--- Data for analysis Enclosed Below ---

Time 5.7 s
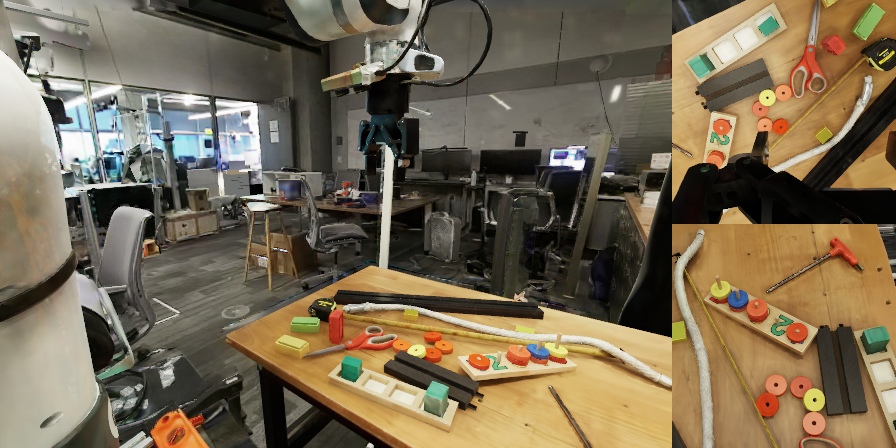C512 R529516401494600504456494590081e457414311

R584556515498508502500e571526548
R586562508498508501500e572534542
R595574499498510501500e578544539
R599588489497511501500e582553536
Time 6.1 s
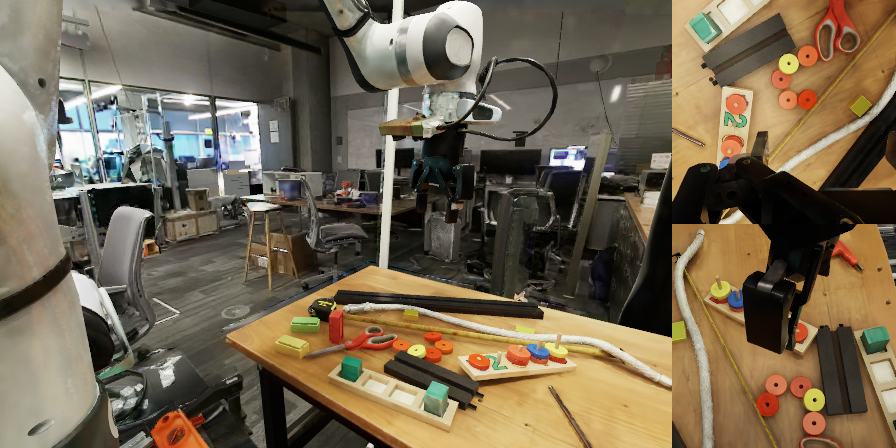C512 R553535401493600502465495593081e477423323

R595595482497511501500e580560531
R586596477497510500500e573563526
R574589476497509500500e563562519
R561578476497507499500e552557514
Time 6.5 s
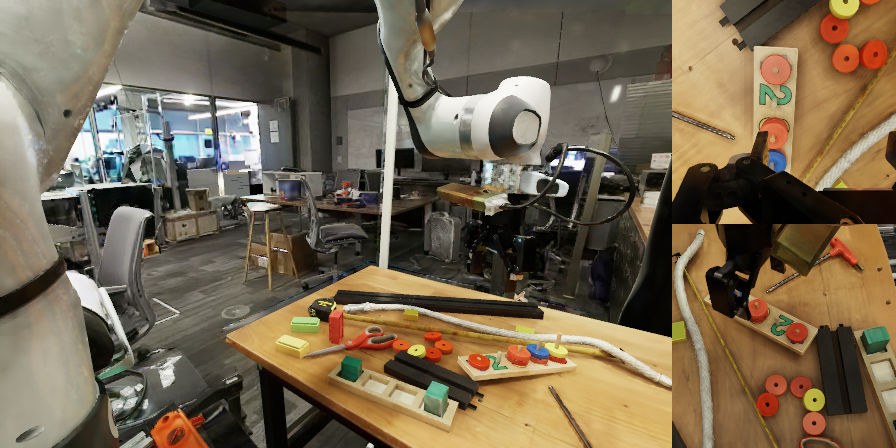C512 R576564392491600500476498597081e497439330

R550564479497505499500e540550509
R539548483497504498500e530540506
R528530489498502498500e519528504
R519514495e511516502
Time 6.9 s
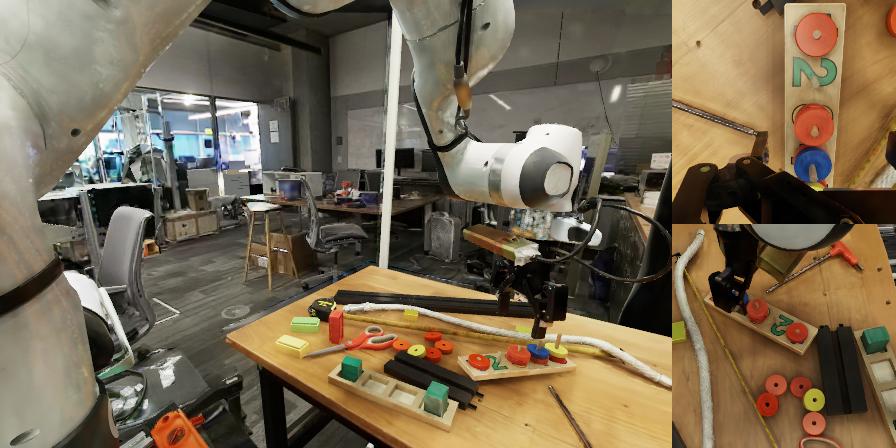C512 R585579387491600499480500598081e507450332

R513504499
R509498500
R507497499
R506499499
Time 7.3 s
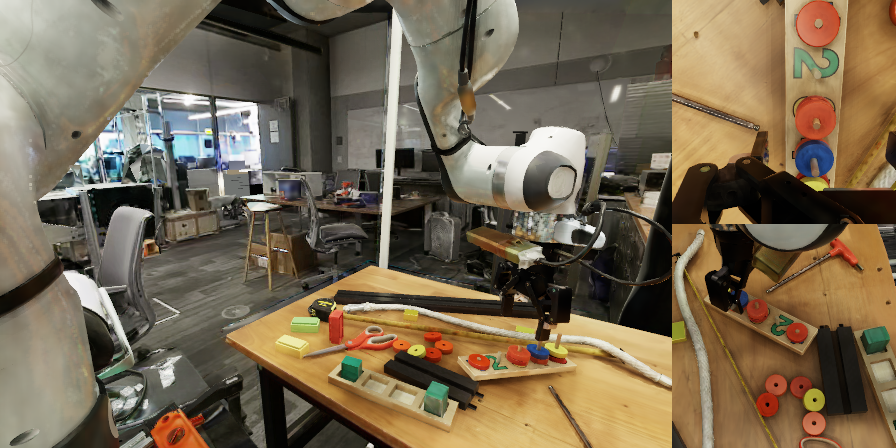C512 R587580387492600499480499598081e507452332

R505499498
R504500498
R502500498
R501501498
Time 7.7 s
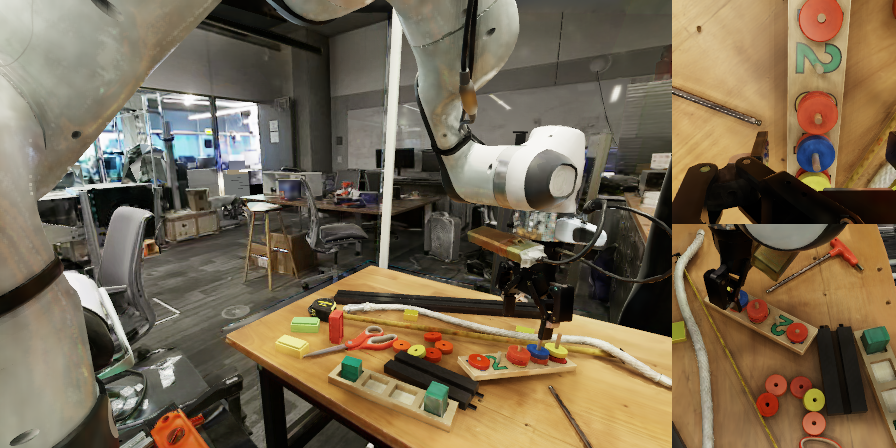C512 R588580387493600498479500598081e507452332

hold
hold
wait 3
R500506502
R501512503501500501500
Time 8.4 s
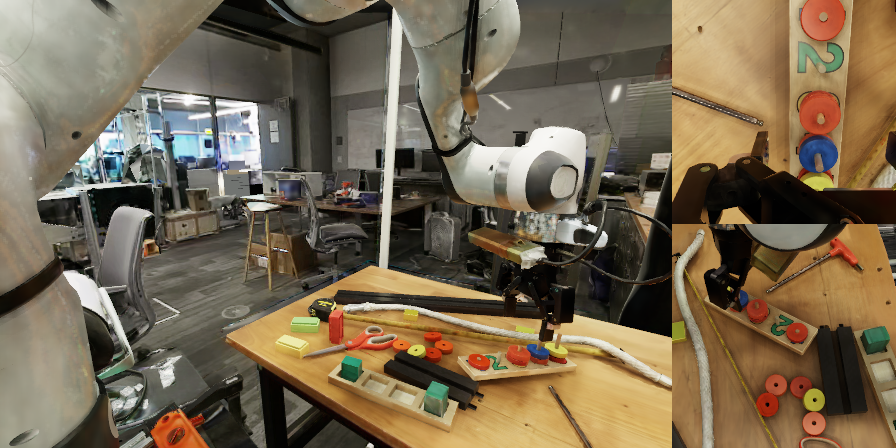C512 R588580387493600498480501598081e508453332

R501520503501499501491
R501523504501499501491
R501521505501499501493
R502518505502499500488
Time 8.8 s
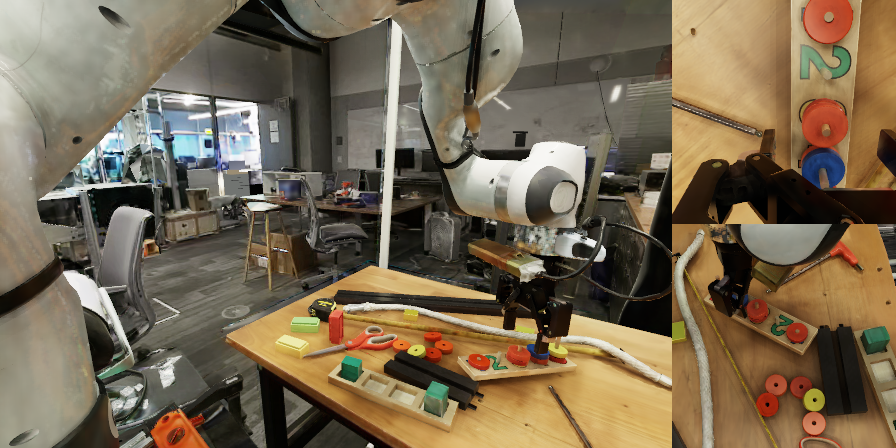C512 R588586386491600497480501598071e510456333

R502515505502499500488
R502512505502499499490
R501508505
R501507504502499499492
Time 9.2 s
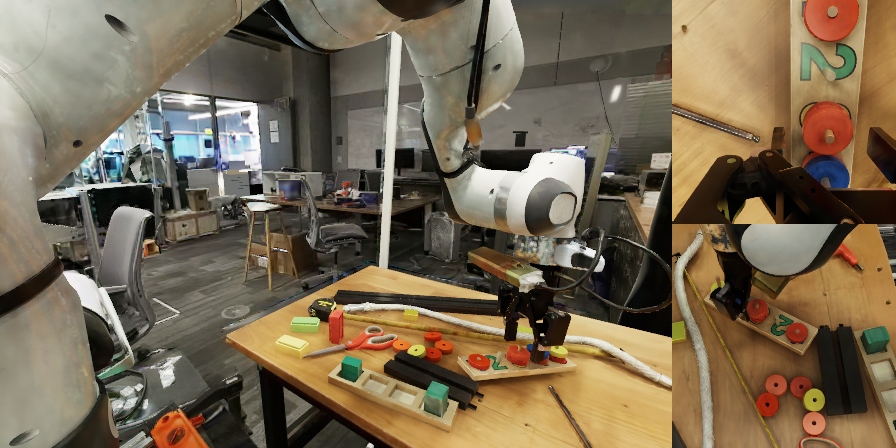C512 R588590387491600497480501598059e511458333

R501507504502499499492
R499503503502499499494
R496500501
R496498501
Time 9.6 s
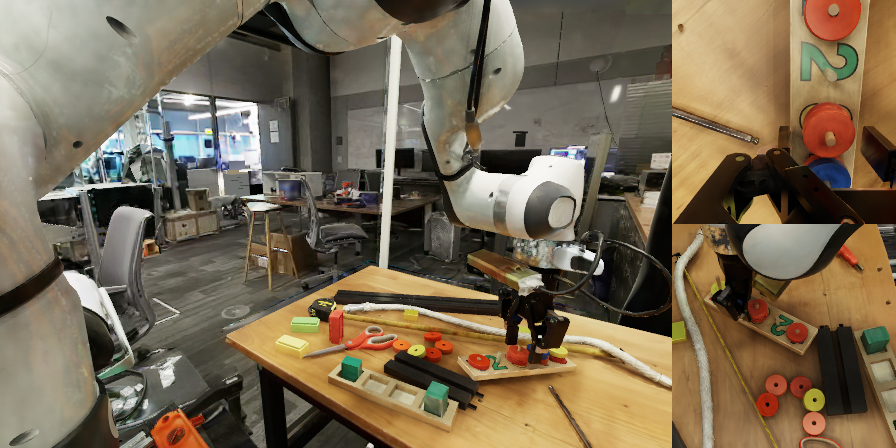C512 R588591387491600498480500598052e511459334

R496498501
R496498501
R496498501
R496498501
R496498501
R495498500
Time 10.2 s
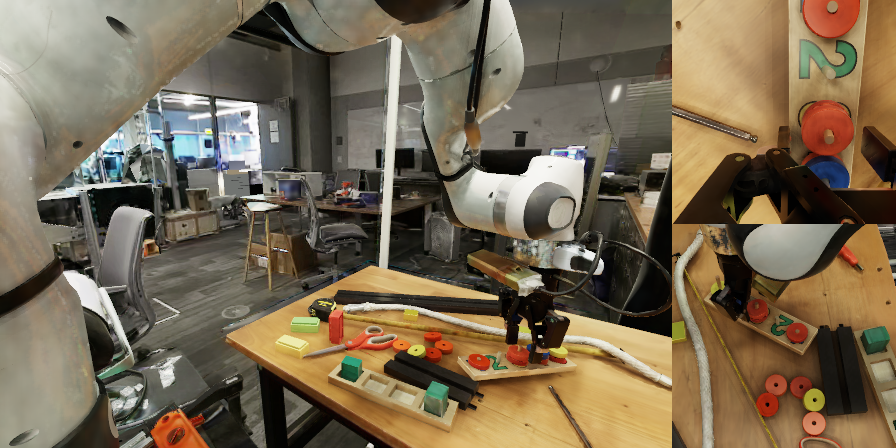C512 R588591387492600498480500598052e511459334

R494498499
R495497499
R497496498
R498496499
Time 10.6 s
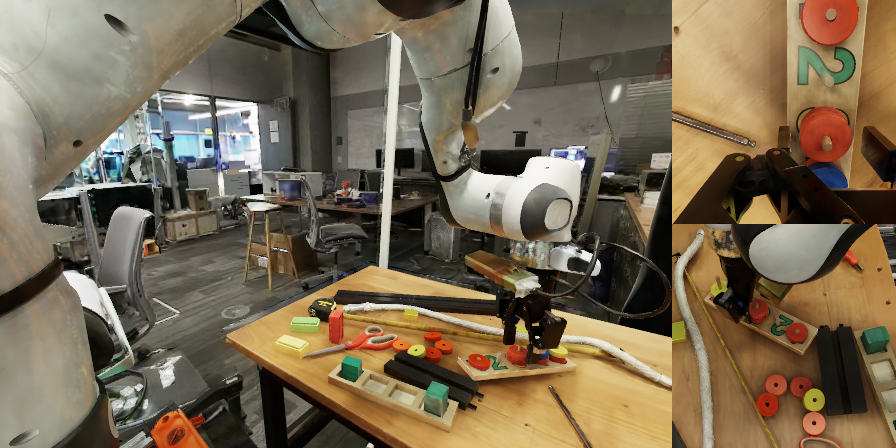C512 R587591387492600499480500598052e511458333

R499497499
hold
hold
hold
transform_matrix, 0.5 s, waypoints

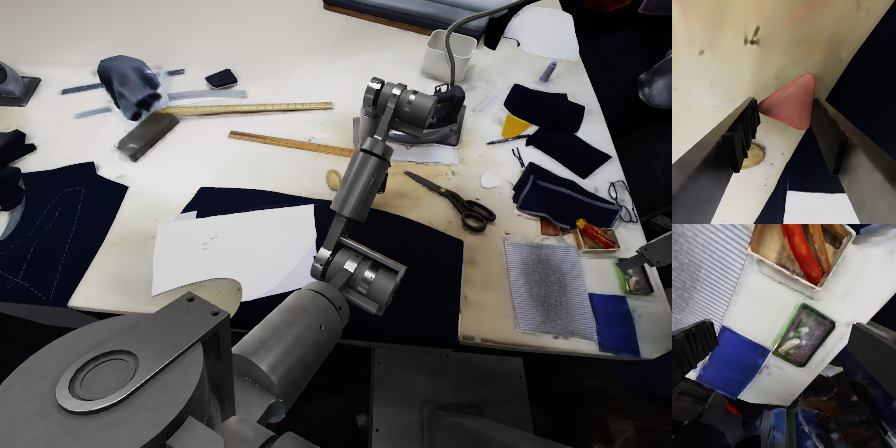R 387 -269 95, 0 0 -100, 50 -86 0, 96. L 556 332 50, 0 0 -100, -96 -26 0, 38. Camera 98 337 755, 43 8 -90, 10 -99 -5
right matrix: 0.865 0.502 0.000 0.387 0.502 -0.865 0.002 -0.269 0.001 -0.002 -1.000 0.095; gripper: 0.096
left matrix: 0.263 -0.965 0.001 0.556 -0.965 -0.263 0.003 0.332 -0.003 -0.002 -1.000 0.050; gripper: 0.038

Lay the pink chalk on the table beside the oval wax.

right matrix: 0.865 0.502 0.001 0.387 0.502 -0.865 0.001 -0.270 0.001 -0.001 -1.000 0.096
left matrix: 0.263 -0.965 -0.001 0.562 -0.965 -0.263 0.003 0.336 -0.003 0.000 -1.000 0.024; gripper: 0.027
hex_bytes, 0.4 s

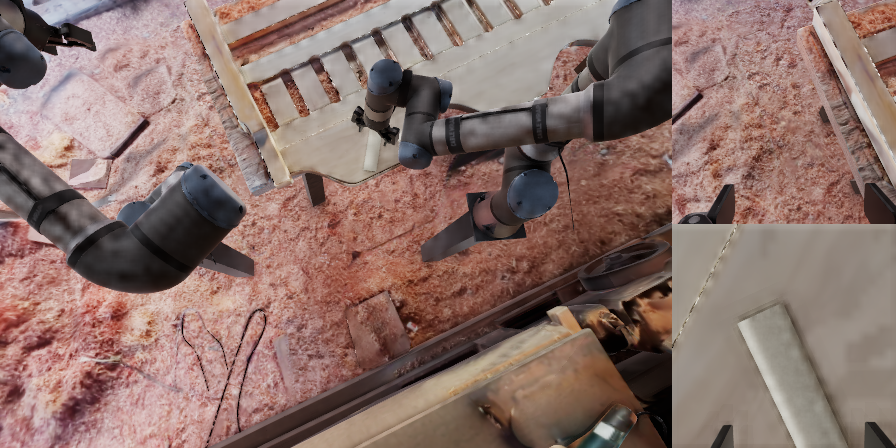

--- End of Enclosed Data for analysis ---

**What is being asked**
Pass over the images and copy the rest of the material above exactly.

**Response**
Time 5.7 s
C512 R529516401494600504456494590081e457414311

R584556515498508502500e571526548
R586562508498508501500e572534542
R595574499498510501500e578544539
R599588489497511501500e582553536
Time 6.1 s
C512 R553535401493600502465495593081e477423323

R595595482497511501500e580560531
R586596477497510500500e573563526
R574589476497509500500e563562519
R561578476497507499500e552557514
Time 6.5 s
C512 R576564392491600500476498597081e497439330

R550564479497505499500e540550509
R539548483497504498500e530540506
R528530489498502498500e519528504
R519514495e511516502
Time 6.9 s
C512 R585579387491600499480500598081e507450332

R513504499
R509498500
R507497499
R506499499
Time 7.3 s
C512 R587580387492600499480499598081e507452332

R505499498
R504500498
R502500498
R501501498
Time 7.7 s
C512 R588580387493600498479500598081e507452332

hold
hold
wait 3
R500506502
R501512503501500501500
Time 8.4 s
C512 R588580387493600498480501598081e508453332

R501520503501499501491
R501523504501499501491
R501521505501499501493
R502518505502499500488
Time 8.8 s
C512 R588586386491600497480501598071e510456333

R502515505502499500488
R502512505502499499490
R501508505
R501507504502499499492
Time 9.2 s
C512 R588590387491600497480501598059e511458333

R501507504502499499492
R499503503502499499494
R496500501
R496498501
Time 9.6 s
C512 R588591387491600498480500598052e511459334

R496498501
R496498501
R496498501
R496498501
R496498501
R495498500
Time 10.2 s
C512 R588591387492600498480500598052e511459334

R494498499
R495497499
R497496498
R498496499
Time 10.6 s
C512 R587591387492600499480500598052e511458333

R499497499
hold
hold
hold
transform_matrix, 0.5 s, waypoints

R 387 -269 95, 0 0 -100, 50 -86 0, 96. L 556 332 50, 0 0 -100, -96 -26 0, 38. Camera 98 337 755, 43 8 -90, 10 -99 -5
right matrix: 0.865 0.502 0.000 0.387 0.502 -0.865 0.002 -0.269 0.001 -0.002 -1.000 0.095; gripper: 0.096
left matrix: 0.263 -0.965 0.001 0.556 -0.965 -0.263 0.003 0.332 -0.003 -0.002 -1.000 0.050; gripper: 0.038

Lay the pink chalk on the table beside the oval wax.

right matrix: 0.865 0.502 0.001 0.387 0.502 -0.865 0.001 -0.270 0.001 -0.001 -1.000 0.096
left matrix: 0.263 -0.965 -0.001 0.562 -0.965 -0.263 0.003 0.336 -0.003 0.000 -1.000 0.024; gripper: 0.027
hex_bytes, 0.4 s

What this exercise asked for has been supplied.